Calories burned per zone: what the numbers look like
The table below shows estimated calorie burn per 45-minute session for a 35-year-old, 70 kg (154 lb) person using the Keytel formula — one of the most validated heart-rate-based calorie estimation methods available.
| Zone | % Max HR | Approx. HR | Cal/min | 45 min total |
|---|---|---|---|---|
| Zone 1 Recovery | 50–60% | ~93–111 bpm | ~5 | ~220 kcal |
| Zone 2 Aerobic Base | 60–70% | ~111–130 bpm | ~7 | ~315 kcal |
| Zone 3 Aerobic | 70–80% | ~130–148 bpm | ~9 | ~405 kcal |
| Zone 4 Threshold | 80–90% | ~148–167 bpm | ~11 | ~495 kcal |
| Zone 5 VO2 Max | 90–100% | ~167–185 bpm | ~13 | ~585 kcal |
These are estimates for one specific profile. Your numbers will be different based on your age, weight, sex, and fitness level. Use the calculator below for a personalised result.
Get your personal calorie burn based on your actual heart rate and workout data.
Calories Burned Calculator →Why higher zones burn more — but it's not the whole story
More intensity means more oxygen consumption, which means more energy (calories) burned per minute. This is straightforward physiology. But there are two important caveats that most people overlook.
1. Duration makes the difference
Zone 5 burns roughly 2.5× more calories per minute than Zone 1 — but you can't stay in Zone 5 for more than a few minutes before having to stop or drop intensity. A 45-minute Zone 2 session will almost always burn more total calories than a 10-minute Zone 5 effort, even though Zone 5's per-minute rate is higher.

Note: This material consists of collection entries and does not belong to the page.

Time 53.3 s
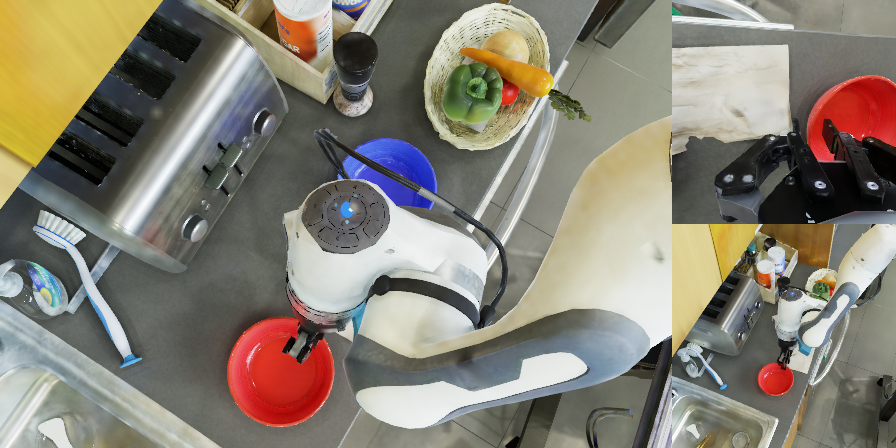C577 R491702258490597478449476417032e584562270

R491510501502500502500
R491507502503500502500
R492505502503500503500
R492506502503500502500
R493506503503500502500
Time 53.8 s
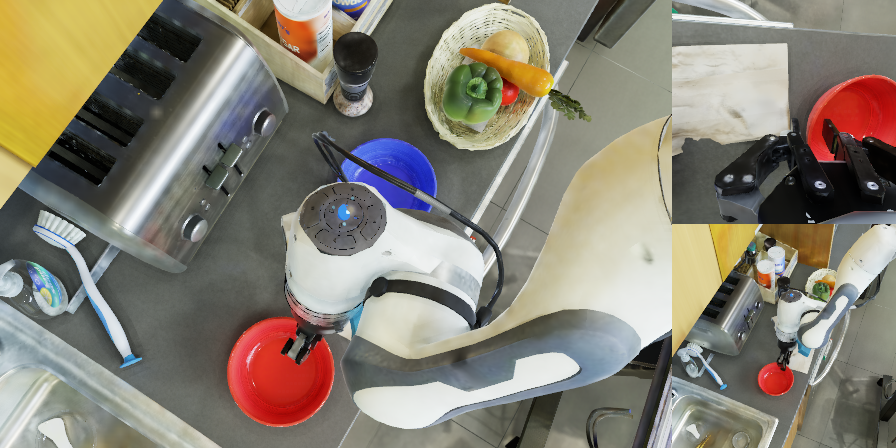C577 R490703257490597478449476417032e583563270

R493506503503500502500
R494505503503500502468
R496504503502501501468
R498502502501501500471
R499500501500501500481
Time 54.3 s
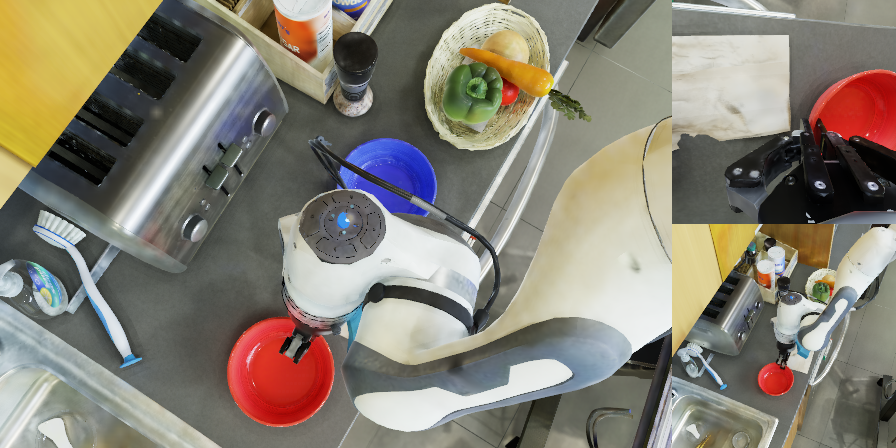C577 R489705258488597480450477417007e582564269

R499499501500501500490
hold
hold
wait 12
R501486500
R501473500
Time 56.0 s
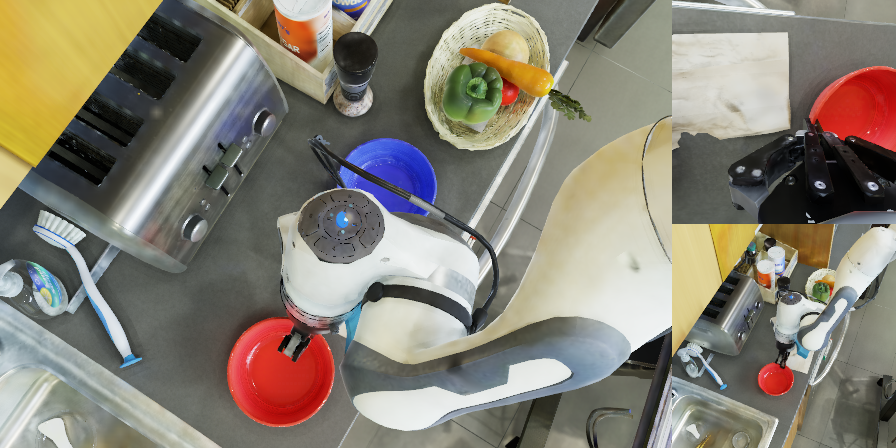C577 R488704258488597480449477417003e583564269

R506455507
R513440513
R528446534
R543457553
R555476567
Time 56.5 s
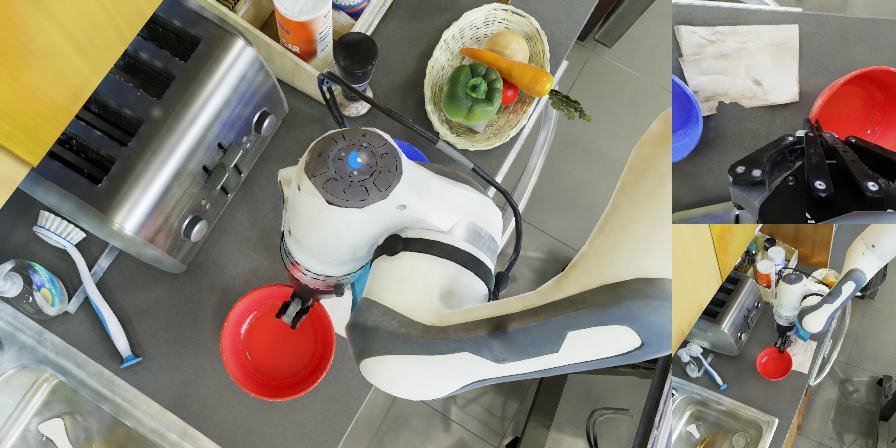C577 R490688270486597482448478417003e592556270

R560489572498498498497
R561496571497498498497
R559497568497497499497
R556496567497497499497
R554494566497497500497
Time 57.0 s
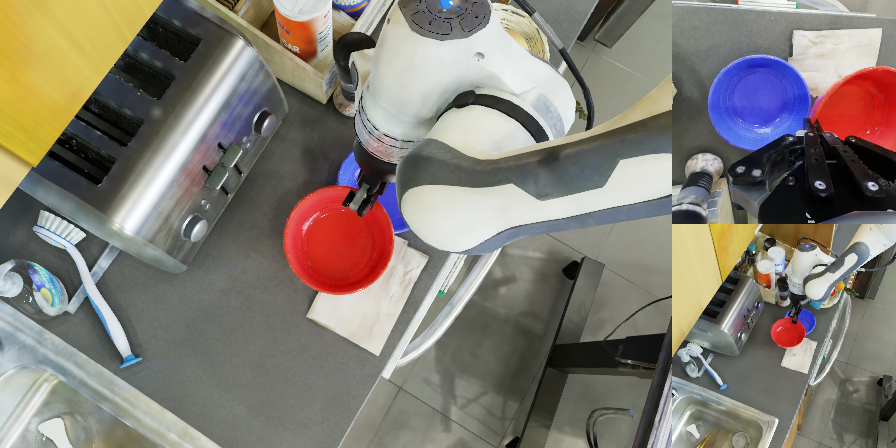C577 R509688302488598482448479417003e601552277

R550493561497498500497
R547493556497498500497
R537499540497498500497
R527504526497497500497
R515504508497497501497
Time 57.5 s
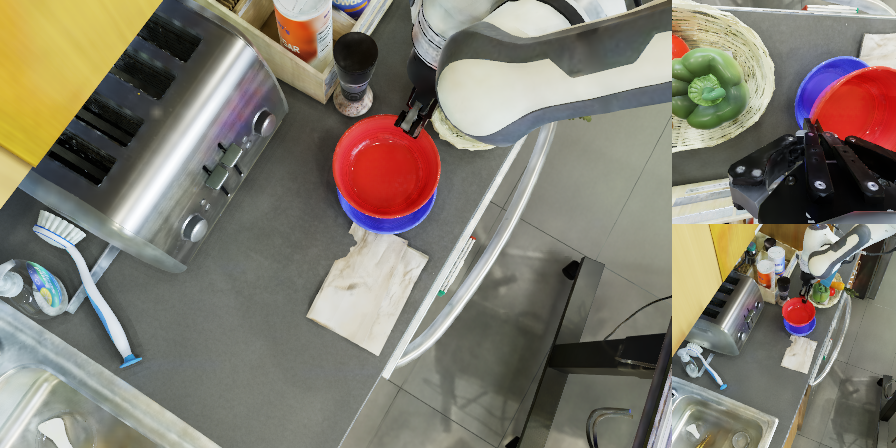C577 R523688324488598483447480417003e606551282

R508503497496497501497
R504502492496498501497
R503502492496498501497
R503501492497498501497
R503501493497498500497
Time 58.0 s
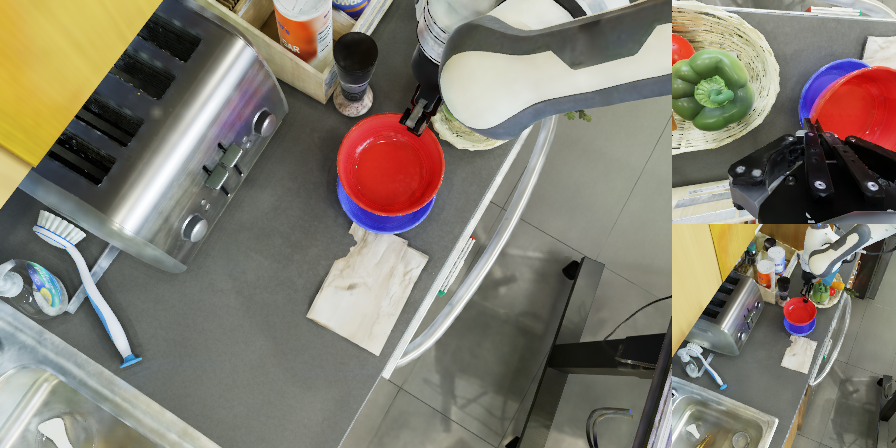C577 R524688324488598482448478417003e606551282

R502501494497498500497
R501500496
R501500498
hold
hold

2. Afterburn is real but often overstated
High-intensity exercise triggers excess post-exercise oxygen consumption (EPOC) — your body continues burning elevated calories for hours after the session. This is real. But research consistently shows EPOC adds roughly 6–15% on top of the calories burned during the workout itself — not the dramatic "48 hours of extra burn" sometimes advertised.
The practical bottom line
For pure calorie burn in a single session, higher zones win — if you can sustain them for the full duration. For total weekly calorie burn, Zone 2 often comes out ahead because it can be done more frequently and for longer without accumulating excessive fatigue.
Zone 2 and fat burning: what's actually happening
Zone 2 has a specific advantage that the calorie numbers above don't capture: at this intensity, your body preferentially uses fat as fuel rather than carbohydrates. This matters for two reasons.
First, you're drawing down fat stores directly during the workout. Second, consistent Zone 2 training improves your body's ability to oxidize fat at all intensities — meaning over weeks and months, you become more metabolically efficient at using fat even during higher-intensity exercise.
This is why endurance athletes and longevity researchers like Dr. Peter Attia emphasize Zone 2 heavily — not just for the calories burned in the session, but for the metabolic adaptations it drives over time.
Which zone should you train in for your goal?
For weight loss
Total weekly calorie deficit is what drives fat loss, not the zone you train in. A mix of Zone 2 (sustainable, high frequency) and Zone 3–4 (higher intensity, lower frequency) tends to produce the best overall calorie expenditure while remaining sustainable long-term.
For aerobic fitness and endurance
Zone 2 should make up the majority of your training — roughly 80% by volume. This builds your aerobic base, improves mitochondrial function, and creates the foundation that makes higher-intensity efforts more effective.
For cardiovascular health
Any consistent aerobic exercise in Zones 1–4 improves cardiovascular markers. Zone 2 is often the most sustainable entry point, especially for those returning to exercise or managing cardiovascular risk factors.